With a touch of pride, Attkisson declares: “I’m probably one of the least socially connected journalists in Washington, D.C. In fact, I’m sure of it. I don’t go to parties. Come to think of it, I don’t get invited to parties. I live far away [at the top of a long driveway, in rural Leesburg, Va., 40 miles outside of Washington]. I don’t run into the same people I work with at the grocery store. Where I live, most people don’t even know what I do.”

Given Attkisson’s self-identity as an outsider, it’s perhaps not surprising that she has admiring words for National Security Agency whistleblower Edward Snowden, whom the Obama Justice Department has indicted on felony charges under the Espionage Act.

“Not knowing him, I don’t know what his motivations are,” she says, “but judging by his actions, he could have sold the information, he could have done a lot of things for personal gain…From where I sit, it looks like he gave up a great deal for something he strongly believed and hoped to have some positive change from it. It sounded like he was outraged by it [the government’s widespread surveillance of innocent Americans]. He felt the public should know. And I agree with him that the public should know a lot of what he has revealed.”

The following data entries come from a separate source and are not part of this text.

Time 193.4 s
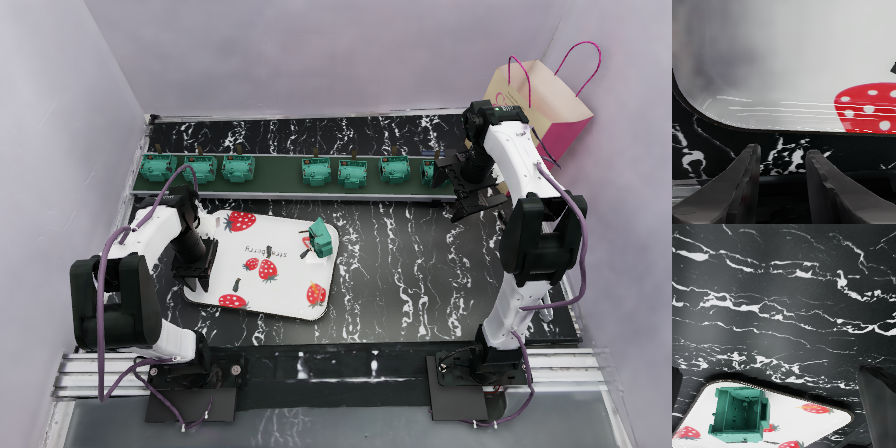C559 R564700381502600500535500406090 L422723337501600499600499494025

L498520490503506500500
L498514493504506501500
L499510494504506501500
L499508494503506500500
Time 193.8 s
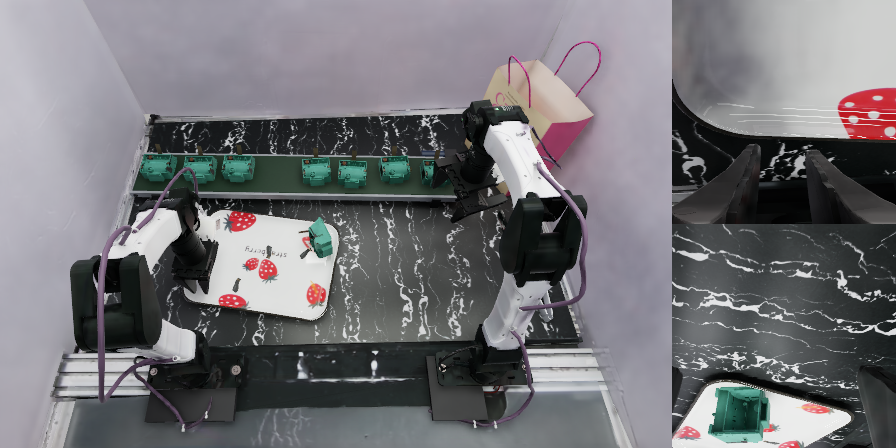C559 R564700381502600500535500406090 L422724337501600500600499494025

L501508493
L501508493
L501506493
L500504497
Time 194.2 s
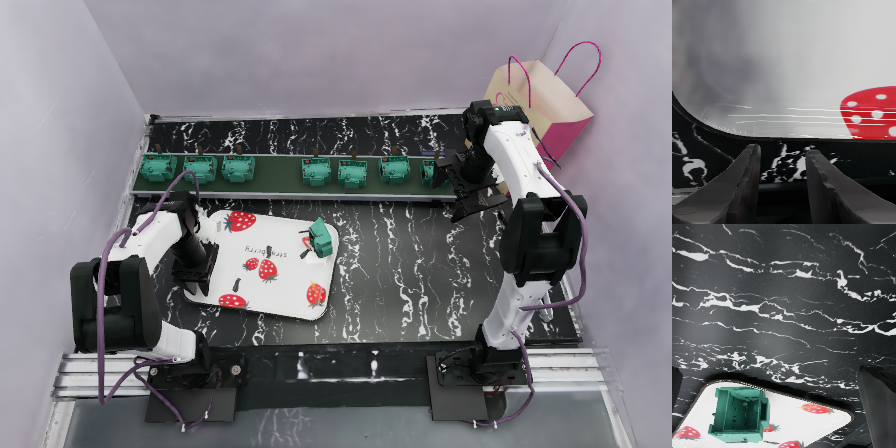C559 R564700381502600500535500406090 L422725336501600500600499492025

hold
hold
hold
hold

As for the alleged government surveillance of her computers, Attkisson has retained a lawyer and is collecting testimony for a possible lawsuit against the feds. Over the weekend, her publisher, Harper—a division of Rupert Murdoch’s News Corp.—released Attkisson’s cell phone video purporting to show research material being deleted from her personal computer last year by an unknown intruder (though several outlets, notably Media Matters and Vox, have dismissed the video as simply evidence of “a stuck delete key”).

For the moment, Attkisson says she’s keeping her legal options open. “I’m sure I’m racking up a lot of bills, but everybody so far is primarily motivated by their outrage at what they believe happened to me. Nobody has asked me to pay them upfront. I do intend to settle up in the not-too-distant future.”